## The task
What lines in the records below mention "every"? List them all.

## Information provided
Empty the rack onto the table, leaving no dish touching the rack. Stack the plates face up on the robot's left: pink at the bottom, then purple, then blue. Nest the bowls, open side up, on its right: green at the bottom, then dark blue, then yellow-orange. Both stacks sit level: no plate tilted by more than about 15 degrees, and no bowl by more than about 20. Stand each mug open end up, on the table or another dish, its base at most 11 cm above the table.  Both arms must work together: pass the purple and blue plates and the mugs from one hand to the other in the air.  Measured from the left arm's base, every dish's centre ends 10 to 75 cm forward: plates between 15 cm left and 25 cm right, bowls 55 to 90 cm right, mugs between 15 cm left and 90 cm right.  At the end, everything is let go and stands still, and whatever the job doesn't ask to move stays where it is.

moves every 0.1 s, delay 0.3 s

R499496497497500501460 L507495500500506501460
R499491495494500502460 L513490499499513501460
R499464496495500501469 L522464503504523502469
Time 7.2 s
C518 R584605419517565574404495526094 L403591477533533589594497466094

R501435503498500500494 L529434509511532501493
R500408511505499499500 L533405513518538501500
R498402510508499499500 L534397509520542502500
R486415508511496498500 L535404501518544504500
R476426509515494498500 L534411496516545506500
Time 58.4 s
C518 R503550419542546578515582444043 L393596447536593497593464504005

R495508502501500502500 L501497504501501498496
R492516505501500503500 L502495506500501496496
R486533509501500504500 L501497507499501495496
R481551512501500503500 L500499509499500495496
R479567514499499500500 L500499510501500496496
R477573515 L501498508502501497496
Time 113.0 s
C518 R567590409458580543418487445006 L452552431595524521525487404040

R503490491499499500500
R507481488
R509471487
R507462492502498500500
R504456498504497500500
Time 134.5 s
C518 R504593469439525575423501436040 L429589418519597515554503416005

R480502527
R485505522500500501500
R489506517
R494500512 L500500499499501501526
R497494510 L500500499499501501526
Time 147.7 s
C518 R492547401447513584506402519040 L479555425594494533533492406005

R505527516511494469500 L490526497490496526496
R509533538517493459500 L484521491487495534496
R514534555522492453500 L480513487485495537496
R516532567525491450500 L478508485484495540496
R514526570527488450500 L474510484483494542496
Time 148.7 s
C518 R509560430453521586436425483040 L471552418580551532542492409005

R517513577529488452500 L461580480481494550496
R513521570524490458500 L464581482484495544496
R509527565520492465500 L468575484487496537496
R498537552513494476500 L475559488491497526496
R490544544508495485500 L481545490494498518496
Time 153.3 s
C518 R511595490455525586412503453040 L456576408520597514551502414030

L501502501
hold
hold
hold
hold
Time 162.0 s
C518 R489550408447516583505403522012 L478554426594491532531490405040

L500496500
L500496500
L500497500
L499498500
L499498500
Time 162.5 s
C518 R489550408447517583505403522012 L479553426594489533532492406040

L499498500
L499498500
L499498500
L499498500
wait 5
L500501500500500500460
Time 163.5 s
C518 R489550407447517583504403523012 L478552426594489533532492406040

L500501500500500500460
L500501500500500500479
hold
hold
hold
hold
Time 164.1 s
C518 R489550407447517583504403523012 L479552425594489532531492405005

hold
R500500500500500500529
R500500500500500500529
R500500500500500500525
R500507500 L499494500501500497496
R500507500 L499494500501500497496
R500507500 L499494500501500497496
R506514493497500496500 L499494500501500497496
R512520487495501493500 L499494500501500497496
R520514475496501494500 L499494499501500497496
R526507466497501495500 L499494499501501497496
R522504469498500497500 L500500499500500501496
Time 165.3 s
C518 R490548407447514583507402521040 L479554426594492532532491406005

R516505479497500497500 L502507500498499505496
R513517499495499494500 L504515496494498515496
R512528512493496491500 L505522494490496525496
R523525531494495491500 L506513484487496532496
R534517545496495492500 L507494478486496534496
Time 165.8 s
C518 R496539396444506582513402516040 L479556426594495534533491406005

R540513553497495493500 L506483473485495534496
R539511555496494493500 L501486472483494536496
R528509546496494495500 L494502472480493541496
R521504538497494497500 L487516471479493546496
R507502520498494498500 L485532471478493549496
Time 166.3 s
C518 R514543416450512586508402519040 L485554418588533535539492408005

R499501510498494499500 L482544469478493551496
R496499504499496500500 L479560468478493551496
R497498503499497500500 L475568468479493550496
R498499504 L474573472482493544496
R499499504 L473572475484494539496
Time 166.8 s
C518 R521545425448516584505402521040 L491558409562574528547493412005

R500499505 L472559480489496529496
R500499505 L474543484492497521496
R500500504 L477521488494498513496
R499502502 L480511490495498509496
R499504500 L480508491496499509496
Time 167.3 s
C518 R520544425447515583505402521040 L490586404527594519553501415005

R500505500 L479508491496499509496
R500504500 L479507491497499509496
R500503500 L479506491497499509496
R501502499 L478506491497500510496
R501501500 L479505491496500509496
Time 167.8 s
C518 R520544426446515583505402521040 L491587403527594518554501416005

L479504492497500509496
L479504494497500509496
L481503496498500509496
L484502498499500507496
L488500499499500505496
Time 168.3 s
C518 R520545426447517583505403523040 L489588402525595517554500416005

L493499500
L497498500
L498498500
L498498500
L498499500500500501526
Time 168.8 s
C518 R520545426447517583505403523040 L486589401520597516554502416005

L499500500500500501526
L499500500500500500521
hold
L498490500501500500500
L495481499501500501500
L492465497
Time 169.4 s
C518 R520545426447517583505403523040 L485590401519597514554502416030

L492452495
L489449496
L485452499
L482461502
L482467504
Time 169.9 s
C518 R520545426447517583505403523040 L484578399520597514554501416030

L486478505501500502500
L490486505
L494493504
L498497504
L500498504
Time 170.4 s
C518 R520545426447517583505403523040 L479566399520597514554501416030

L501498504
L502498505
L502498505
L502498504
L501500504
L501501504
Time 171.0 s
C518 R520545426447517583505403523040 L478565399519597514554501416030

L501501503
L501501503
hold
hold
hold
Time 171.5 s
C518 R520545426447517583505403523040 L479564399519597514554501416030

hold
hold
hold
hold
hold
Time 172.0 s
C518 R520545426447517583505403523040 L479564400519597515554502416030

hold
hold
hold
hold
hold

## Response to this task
Empty the rack onto the table, leaving no dish touching the rack. Stack the plates face up on the robot's left: pink at the bottom, then purple, then blue. Nest the bowls, open side up, on its right: green at the bottom, then dark blue, then yellow-orange. Both stacks sit level: no plate tilted by more than about 15 degrees, and no bowl by more than about 20. Stand each mug open end up, on the table or another dish, its base at most 11 cm above the table.  Both arms must work together: pass the purple and blue plates and the mugs from one hand to the other in the air.  Measured from the left arm's base, every dish's centre ends 10 to 75 cm forward: plates between 15 cm left and 25 cm right, bowls 55 to 90 cm right, mugs between 15 cm left and 90 cm right.  At the end, everything is let go and stands still, and whatever the job doesn't ask to move stays where it is.
moves every 0.1 s, delay 0.3 s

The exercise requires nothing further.